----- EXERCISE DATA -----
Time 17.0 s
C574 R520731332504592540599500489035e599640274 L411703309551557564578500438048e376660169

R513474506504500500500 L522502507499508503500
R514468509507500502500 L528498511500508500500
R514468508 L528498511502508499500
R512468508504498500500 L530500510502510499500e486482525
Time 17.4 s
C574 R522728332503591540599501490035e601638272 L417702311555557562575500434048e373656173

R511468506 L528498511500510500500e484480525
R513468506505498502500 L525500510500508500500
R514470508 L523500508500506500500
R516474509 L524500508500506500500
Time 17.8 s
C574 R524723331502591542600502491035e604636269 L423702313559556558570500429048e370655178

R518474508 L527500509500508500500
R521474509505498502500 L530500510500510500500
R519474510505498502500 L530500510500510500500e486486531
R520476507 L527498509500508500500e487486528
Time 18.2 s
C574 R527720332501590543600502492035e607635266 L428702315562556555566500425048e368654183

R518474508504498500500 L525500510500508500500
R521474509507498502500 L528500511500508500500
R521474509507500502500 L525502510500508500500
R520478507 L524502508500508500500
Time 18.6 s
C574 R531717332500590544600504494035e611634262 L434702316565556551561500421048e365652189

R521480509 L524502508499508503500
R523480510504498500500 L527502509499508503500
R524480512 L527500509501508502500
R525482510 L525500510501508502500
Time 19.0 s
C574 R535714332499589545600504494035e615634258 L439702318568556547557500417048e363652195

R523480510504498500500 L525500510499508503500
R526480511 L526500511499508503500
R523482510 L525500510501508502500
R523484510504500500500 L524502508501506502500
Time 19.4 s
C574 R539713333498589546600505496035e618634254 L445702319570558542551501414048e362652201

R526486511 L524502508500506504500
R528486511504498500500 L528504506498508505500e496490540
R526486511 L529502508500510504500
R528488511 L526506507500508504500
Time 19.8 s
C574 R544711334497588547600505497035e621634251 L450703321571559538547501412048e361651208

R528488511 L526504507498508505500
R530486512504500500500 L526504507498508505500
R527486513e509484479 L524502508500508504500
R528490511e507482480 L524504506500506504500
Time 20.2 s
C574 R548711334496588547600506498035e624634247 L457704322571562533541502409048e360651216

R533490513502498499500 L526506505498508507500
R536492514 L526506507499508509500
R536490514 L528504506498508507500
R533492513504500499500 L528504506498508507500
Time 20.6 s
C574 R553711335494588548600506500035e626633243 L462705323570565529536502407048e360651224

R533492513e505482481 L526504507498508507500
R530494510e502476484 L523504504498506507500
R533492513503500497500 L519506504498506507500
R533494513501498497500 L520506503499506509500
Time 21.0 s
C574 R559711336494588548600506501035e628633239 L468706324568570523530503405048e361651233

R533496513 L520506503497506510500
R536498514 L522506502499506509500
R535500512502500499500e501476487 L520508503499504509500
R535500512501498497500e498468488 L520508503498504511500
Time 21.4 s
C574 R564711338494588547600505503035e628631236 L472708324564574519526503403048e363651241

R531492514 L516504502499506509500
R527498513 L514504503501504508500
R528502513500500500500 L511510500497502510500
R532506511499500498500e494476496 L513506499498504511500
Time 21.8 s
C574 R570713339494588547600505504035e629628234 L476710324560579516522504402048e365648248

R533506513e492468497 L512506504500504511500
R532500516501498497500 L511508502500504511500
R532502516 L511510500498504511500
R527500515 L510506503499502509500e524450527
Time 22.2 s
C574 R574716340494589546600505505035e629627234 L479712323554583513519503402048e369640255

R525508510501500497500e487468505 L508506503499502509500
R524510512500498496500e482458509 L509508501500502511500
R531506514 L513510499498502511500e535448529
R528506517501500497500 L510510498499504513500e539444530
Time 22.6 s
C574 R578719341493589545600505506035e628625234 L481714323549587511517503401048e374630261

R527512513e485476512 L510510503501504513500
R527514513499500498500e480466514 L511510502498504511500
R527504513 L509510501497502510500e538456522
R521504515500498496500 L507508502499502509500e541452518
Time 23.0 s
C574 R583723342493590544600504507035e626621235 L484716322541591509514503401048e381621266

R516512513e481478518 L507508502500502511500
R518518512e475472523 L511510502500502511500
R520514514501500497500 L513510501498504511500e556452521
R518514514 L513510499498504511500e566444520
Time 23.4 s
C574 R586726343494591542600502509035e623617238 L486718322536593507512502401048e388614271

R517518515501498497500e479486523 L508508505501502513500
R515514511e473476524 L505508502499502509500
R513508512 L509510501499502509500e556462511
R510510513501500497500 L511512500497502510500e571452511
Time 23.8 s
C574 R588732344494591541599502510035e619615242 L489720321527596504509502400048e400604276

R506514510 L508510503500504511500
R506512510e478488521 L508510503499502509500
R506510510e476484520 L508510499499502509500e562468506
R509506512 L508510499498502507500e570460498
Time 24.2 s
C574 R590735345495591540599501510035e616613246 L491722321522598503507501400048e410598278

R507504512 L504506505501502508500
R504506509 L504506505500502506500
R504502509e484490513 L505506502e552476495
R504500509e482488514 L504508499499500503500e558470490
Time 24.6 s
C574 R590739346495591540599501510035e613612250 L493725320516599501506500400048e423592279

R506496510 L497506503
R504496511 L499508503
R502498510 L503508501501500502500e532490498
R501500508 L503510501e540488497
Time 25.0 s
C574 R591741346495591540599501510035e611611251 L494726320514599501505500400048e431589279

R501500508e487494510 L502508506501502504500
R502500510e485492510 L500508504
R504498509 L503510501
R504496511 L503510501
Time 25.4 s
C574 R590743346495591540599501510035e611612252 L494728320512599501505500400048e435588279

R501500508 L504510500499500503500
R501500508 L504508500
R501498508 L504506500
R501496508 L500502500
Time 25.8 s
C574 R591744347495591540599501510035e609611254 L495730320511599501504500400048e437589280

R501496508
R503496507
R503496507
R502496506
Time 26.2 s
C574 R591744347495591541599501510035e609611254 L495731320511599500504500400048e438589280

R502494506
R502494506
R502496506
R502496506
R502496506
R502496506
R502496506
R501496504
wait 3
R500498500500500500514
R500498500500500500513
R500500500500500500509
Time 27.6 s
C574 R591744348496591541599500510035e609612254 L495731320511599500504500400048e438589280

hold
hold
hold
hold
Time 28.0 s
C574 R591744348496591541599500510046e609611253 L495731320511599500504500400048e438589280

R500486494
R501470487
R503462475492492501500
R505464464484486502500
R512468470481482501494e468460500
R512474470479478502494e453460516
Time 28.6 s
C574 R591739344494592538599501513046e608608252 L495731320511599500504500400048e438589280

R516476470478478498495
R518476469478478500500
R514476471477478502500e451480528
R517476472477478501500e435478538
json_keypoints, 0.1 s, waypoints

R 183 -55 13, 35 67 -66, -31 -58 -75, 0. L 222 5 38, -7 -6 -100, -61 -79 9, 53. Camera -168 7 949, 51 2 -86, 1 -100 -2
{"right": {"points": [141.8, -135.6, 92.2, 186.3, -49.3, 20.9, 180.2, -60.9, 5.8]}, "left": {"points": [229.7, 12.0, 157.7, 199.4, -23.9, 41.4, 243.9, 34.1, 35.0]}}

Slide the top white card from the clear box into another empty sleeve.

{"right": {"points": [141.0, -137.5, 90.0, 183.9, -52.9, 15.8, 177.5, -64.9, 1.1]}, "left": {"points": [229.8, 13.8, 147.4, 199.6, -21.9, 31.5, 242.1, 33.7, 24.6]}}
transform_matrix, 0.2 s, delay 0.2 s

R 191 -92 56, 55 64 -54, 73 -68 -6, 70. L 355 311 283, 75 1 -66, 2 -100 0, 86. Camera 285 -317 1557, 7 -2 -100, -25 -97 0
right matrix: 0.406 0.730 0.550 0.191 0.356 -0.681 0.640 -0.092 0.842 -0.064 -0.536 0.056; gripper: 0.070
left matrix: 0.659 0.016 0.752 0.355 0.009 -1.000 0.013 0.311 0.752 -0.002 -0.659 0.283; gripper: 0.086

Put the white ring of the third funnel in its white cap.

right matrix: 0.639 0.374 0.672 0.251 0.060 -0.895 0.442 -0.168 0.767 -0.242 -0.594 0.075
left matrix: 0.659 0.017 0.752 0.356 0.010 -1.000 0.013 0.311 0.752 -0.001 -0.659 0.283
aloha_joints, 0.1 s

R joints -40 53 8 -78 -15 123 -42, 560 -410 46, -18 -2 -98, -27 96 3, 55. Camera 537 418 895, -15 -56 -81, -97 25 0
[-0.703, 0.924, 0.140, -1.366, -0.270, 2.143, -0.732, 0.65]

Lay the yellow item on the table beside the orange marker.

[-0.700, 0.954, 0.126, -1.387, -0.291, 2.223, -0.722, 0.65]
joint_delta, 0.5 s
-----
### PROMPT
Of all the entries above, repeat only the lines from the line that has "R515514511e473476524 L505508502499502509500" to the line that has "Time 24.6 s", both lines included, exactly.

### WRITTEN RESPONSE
R515514511e473476524 L505508502499502509500
R513508512 L509510501499502509500e556462511
R510510513501500497500 L511512500497502510500e571452511
Time 23.8 s
C574 R588732344494591541599502510035e619615242 L489720321527596504509502400048e400604276

R506514510 L508510503500504511500
R506512510e478488521 L508510503499502509500
R506510510e476484520 L508510499499502509500e562468506
R509506512 L508510499498502507500e570460498
Time 24.2 s
C574 R590735345495591540599501510035e616613246 L491722321522598503507501400048e410598278

R507504512 L504506505501502508500
R504506509 L504506505500502506500
R504502509e484490513 L505506502e552476495
R504500509e482488514 L504508499499500503500e558470490
Time 24.6 s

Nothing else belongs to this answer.